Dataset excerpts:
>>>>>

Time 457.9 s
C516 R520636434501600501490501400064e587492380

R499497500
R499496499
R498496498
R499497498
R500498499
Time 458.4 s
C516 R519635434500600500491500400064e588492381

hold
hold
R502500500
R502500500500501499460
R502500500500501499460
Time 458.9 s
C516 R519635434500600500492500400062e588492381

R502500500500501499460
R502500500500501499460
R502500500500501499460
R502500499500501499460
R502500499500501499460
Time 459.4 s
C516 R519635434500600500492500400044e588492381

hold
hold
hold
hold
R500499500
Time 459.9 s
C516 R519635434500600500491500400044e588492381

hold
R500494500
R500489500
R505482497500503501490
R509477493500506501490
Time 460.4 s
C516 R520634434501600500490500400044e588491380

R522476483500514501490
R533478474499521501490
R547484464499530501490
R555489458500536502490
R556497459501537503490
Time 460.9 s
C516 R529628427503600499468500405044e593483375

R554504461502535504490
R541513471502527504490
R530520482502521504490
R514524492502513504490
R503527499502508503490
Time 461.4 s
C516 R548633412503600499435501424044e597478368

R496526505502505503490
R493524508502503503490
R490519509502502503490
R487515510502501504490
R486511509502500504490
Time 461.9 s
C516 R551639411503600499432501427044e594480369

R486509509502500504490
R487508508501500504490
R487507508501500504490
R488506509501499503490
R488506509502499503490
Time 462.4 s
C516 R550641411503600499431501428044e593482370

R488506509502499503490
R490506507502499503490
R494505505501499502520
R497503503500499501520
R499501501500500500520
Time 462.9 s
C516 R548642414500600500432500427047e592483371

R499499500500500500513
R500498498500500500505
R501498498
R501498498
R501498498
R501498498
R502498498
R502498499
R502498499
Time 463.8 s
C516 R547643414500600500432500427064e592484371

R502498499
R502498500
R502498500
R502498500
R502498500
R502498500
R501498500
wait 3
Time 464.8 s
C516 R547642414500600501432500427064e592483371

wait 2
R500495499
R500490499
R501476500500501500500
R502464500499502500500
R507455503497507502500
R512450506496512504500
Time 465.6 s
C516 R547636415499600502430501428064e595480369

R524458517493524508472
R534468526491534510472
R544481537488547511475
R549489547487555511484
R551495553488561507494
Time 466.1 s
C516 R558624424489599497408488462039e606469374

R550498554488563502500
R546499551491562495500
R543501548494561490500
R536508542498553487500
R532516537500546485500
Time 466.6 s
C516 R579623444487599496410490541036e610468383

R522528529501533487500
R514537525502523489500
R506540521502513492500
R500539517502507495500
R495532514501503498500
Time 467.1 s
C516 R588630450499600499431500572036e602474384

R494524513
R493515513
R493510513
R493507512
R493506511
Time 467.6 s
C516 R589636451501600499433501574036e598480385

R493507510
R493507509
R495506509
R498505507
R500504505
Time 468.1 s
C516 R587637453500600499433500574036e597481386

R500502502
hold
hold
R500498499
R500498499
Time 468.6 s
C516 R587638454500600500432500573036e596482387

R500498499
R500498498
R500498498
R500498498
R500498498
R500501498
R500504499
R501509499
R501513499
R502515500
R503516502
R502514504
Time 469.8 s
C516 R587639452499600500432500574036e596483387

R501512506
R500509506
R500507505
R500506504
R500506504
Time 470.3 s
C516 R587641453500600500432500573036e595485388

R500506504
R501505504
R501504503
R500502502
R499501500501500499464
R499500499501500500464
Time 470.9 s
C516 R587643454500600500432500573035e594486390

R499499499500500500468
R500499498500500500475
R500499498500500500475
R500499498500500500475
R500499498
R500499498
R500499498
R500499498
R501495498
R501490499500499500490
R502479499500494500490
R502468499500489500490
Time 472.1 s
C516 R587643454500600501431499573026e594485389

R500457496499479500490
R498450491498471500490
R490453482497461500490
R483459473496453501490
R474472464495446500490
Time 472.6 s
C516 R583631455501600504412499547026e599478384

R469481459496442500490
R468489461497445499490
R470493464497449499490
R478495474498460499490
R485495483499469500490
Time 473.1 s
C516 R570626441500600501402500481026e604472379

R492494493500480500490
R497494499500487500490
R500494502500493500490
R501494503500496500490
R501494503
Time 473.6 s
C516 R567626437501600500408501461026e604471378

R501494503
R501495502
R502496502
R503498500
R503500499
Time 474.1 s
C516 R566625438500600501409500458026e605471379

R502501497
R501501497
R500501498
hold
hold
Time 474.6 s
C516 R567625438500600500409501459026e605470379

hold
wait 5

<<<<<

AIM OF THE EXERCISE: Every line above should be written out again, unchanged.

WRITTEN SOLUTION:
Time 457.9 s
C516 R520636434501600501490501400064e587492380

R499497500
R499496499
R498496498
R499497498
R500498499
Time 458.4 s
C516 R519635434500600500491500400064e588492381

hold
hold
R502500500
R502500500500501499460
R502500500500501499460
Time 458.9 s
C516 R519635434500600500492500400062e588492381

R502500500500501499460
R502500500500501499460
R502500500500501499460
R502500499500501499460
R502500499500501499460
Time 459.4 s
C516 R519635434500600500492500400044e588492381

hold
hold
hold
hold
R500499500
Time 459.9 s
C516 R519635434500600500491500400044e588492381

hold
R500494500
R500489500
R505482497500503501490
R509477493500506501490
Time 460.4 s
C516 R520634434501600500490500400044e588491380

R522476483500514501490
R533478474499521501490
R547484464499530501490
R555489458500536502490
R556497459501537503490
Time 460.9 s
C516 R529628427503600499468500405044e593483375

R554504461502535504490
R541513471502527504490
R530520482502521504490
R514524492502513504490
R503527499502508503490
Time 461.4 s
C516 R548633412503600499435501424044e597478368

R496526505502505503490
R493524508502503503490
R490519509502502503490
R487515510502501504490
R486511509502500504490
Time 461.9 s
C516 R551639411503600499432501427044e594480369

R486509509502500504490
R487508508501500504490
R487507508501500504490
R488506509501499503490
R488506509502499503490
Time 462.4 s
C516 R550641411503600499431501428044e593482370

R488506509502499503490
R490506507502499503490
R494505505501499502520
R497503503500499501520
R499501501500500500520
Time 462.9 s
C516 R548642414500600500432500427047e592483371

R499499500500500500513
R500498498500500500505
R501498498
R501498498
R501498498
R501498498
R502498498
R502498499
R502498499
Time 463.8 s
C516 R547643414500600500432500427064e592484371

R502498499
R502498500
R502498500
R502498500
R502498500
R502498500
R501498500
wait 3
Time 464.8 s
C516 R547642414500600501432500427064e592483371

wait 2
R500495499
R500490499
R501476500500501500500
R502464500499502500500
R507455503497507502500
R512450506496512504500
Time 465.6 s
C516 R547636415499600502430501428064e595480369

R524458517493524508472
R534468526491534510472
R544481537488547511475
R549489547487555511484
R551495553488561507494
Time 466.1 s
C516 R558624424489599497408488462039e606469374

R550498554488563502500
R546499551491562495500
R543501548494561490500
R536508542498553487500
R532516537500546485500
Time 466.6 s
C516 R579623444487599496410490541036e610468383

R522528529501533487500
R514537525502523489500
R506540521502513492500
R500539517502507495500
R495532514501503498500
Time 467.1 s
C516 R588630450499600499431500572036e602474384

R494524513
R493515513
R493510513
R493507512
R493506511
Time 467.6 s
C516 R589636451501600499433501574036e598480385

R493507510
R493507509
R495506509
R498505507
R500504505
Time 468.1 s
C516 R587637453500600499433500574036e597481386

R500502502
hold
hold
R500498499
R500498499
Time 468.6 s
C516 R587638454500600500432500573036e596482387

R500498499
R500498498
R500498498
R500498498
R500498498
R500501498
R500504499
R501509499
R501513499
R502515500
R503516502
R502514504
Time 469.8 s
C516 R587639452499600500432500574036e596483387

R501512506
R500509506
R500507505
R500506504
R500506504
Time 470.3 s
C516 R587641453500600500432500573036e595485388

R500506504
R501505504
R501504503
R500502502
R499501500501500499464
R499500499501500500464
Time 470.9 s
C516 R587643454500600500432500573035e594486390

R499499499500500500468
R500499498500500500475
R500499498500500500475
R500499498500500500475
R500499498
R500499498
R500499498
R500499498
R501495498
R501490499500499500490
R502479499500494500490
R502468499500489500490
Time 472.1 s
C516 R587643454500600501431499573026e594485389

R500457496499479500490
R498450491498471500490
R490453482497461500490
R483459473496453501490
R474472464495446500490
Time 472.6 s
C516 R583631455501600504412499547026e599478384

R469481459496442500490
R468489461497445499490
R470493464497449499490
R478495474498460499490
R485495483499469500490
Time 473.1 s
C516 R570626441500600501402500481026e604472379

R492494493500480500490
R497494499500487500490
R500494502500493500490
R501494503500496500490
R501494503
Time 473.6 s
C516 R567626437501600500408501461026e604471378

R501494503
R501495502
R502496502
R503498500
R503500499
Time 474.1 s
C516 R566625438500600501409500458026e605471379

R502501497
R501501497
R500501498
hold
hold
Time 474.6 s
C516 R567625438500600500409501459026e605470379

hold
wait 5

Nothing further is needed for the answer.